LIMINAL: Exploring The Frontiers of LLM Decode Performance
Michael Davies, Neal Crago, Karthikeyan Sankaralingam, Christos Kozyrakis
TL;DR
LIMINAL tackles the problem of identifying fundamental hardware-bound limits on LLM decode performance by presenting a first-principles analytical model that links application-level transformer operations to hardware constraints.
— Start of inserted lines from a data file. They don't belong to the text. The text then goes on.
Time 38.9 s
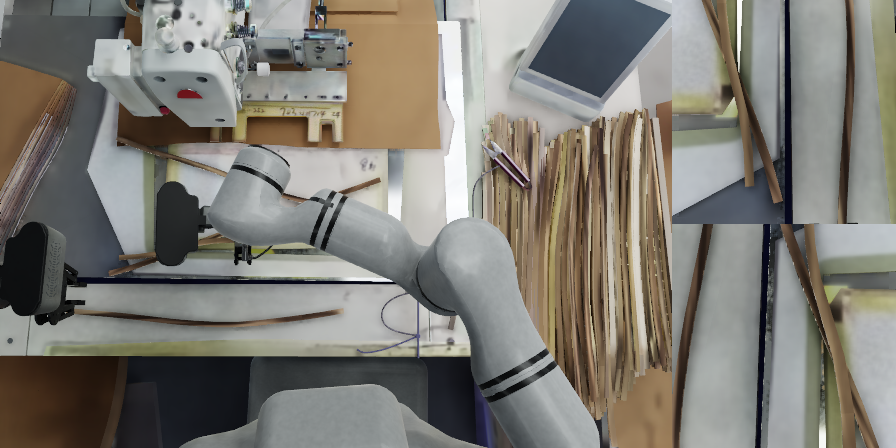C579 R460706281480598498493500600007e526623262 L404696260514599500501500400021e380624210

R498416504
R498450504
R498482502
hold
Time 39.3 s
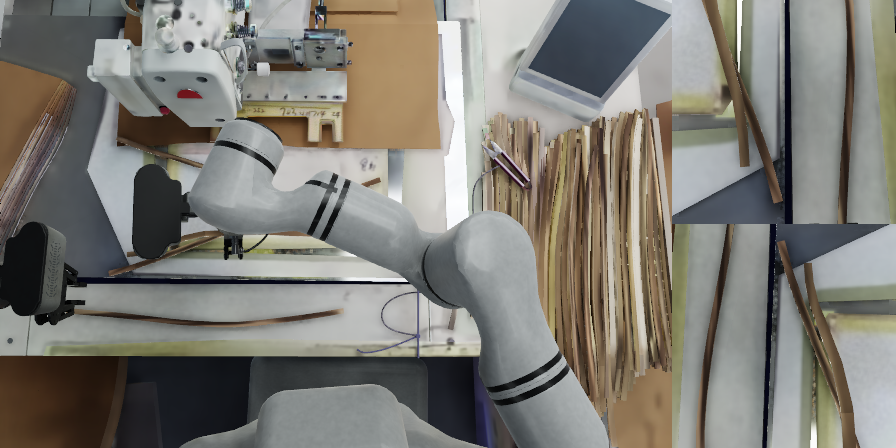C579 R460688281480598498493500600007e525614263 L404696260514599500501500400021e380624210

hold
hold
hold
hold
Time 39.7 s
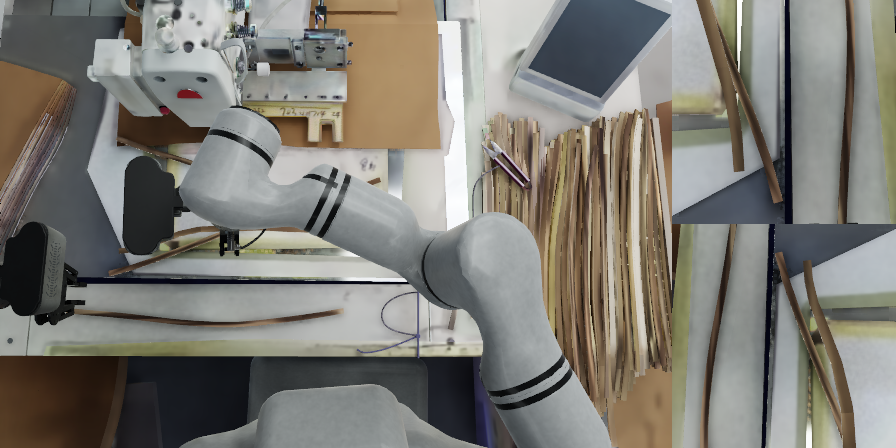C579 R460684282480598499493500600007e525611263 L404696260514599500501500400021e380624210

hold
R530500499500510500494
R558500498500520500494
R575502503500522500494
The approach decouples software behavior from hardware design to explore current, near-future, and hypothetical architectures, deriving closed-form latency and throughput expressions and validating them against real measurements with a mean absolute percent error of $7.6\%$. Key contributions include a unified modeling framework, explicit treatment of tensor- and pipeline-parallelism, MoE effects, and a detailed study of memory capacity, bandwidth, synchronization latency, and packaging on UTPS/STPS and efficiency, culminating in practical guidance for hardware-software co-design. The results show that while bandwidth upgrades (e.g., to 3D-DRAM) can yield large UTPS gains, achieving $>10{,}000$ UTPS will require simultaneous algorithmic innovations and architectural advances, underscoring the need for balanced, cross-layer optimization in future LLM serving systems.
Abstract
The rapid advancement of Large Language Models (LLMs) necessitates a deep understanding of their fundamental performance limits. This paper investigates the limits of LLM inference, focusing on hardware-imposed bottlenecks in auto-regressive decoding. We develop LIMINAL, an analytical performance model that abstracts application requirements and hardware capabilities to systematically explore performance and efficiency across a wide range of current, near-future, and hypothetical hardware. We find LIMINAL is accurate when comparing to LLMs executing on existing hardware, achieving a mean absolute error of $7.6\%$. Our analysis spans from current HBM3 memory technology used in AI accelerators like GPUs and TPUs to systems based on advanced HBM4 and advanced 3D-stacked DRAM technology. We identify five non-negotiable challenges for LLM inference hardware, establishing compute, memory capacity, bandwidth and collective communication as primary barriers to performance. These findings suggest that achieving significant performance gains beyond 10,000 tokens-per-second will require not just hardware evolution but also fundamental algorithmic advances.